De toute évidence, il n’y a pas de
consensus sur les causes de la réanimation
des cadavres en automates carnivores. Pour
nos préoccupations, cette discorde est
divertissante mais hors de propos. Du point
de vue de la politique étrangère et de la
sécurité nationale, la principale raison de
s’inquiéter de la cause des zombies est
d’adopter des mesures et des politiques
préventives permettant de gérer les
juridictions infestées de zombies. Toutefois,
comme le suggèrent les politiques
antiterroristes et de sécurité intérieure, les
investissements massifs dans la prévention
ne peuvent pas être infaillibles à 100 %. Il
suffit d'un seul zombie pour créer une armée
de morts-vivants.
Malheureusement, la multiplicité même
des mécanismes causals rend la prévention à
la fois hautement improbable et d’un coût
prohibitif.6 Une doctrine véritablement
préventive nécessiterait une liste complète et
draconienne de mesures politiques. Il est peu
probable qu'un gouvernement ait la volonté
et la capacité de bloquer tous les efforts de
recherche pertinents dans les domaines
biologique,
le nucléaire et la technologie informatique,
surveillent et empêchent toute interférence
religieuse qui pourrait attiser les
morts-vivants,etconjurer le mal du Thriller.

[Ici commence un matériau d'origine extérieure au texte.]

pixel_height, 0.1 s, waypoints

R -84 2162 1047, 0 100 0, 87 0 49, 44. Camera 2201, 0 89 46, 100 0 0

Même les gouvernements les plus puissants
manqueront de prévoyance et de capacités
pour bloquer tous les mécanismes causals
possibles par lesquels les morts pourraient
ressusciter.
Cela est particulièrement vrai étant donné
que, dans la plupart des histoires d’origine,
l’émergence de zombies est accidentelle
plutôt qu’intentionnelle. La complexité des
mesures de précaution pourraitaugmenterla
probabilité que des morts-vivants traquent
l’humanité en augmentant la probabilité d’un
« accident normal ».7Les efforts des
États-Unis pour développer des
contre-mesures au bioterrorisme, par
exemple, ont en fait augmenté l’offre de
toxines mortelles, augmentant ainsi
simultanément la probabilité qu’un accident
déclenche la libération involontaire d’une
biotoxine vers le monde extérieur.8Toutefois,
dans le cas du bioterrorisme, au moins le
gouvernement fédéral
Le gouvernement pourrait invoquer
l’existence d’attaques antérieures pour
valider les mesures préventives. Sans un
historique d’attaques de zombies pour se
justifier, aucun gouvernement ne pourrait
produire une analyse coûts-avantages
justifiant des politiques de précaution
approfondies.
La recherche sur les relations
internationales s'intéresse moins à lacausede
zombies que leureffetsur la politique
mondiale. Pour utiliser le langage des
sciences sociales, les goules carnivores sont
lesvariable indépendante.Il s’avère que les
créateurs de récits de zombies partagent
largement cette position. Il est révélateur que
ces histoires ne fournissent généralement
que des explications superficielles sur la
façon dont « Zombie Zero » est né. DansNuit
des morts-vivants, par exemple, Romero n'a
fourni une explication causale que sous la
pression des distributeurs du film.9 De
nombreux commentateurs ont correctement
observé la raison de ce manque d’inquiétude
; ces histoires se déroulent toujours après
l’éclatement de l’épidémie, alors que la
civilisation elle-même est menacée.dix
À l’instar des spécialistes des relations
internationales, les créateurs de récits de
zombies s’intéressent davantage à la manière
dont les morts-vivants affectent les
institutions humaines. L’absence de
consensus sur les causes des zombies peut
être frustrante, mais, pour notre propos, elle
ne pose pas de problème.
Un débat doctrinal encore plus féroce
porte sur la vitesse à laquelle les zombies
peuvent se déplacer.11De RomeroNuit des
morts-vivantspar l'intermédiaire de
BrooksGuerre mondiale Z, les morts-vivants
marchaient, traînaient, titubaient, rampaient
ou trébuchaient, mais ils ne couraient pas.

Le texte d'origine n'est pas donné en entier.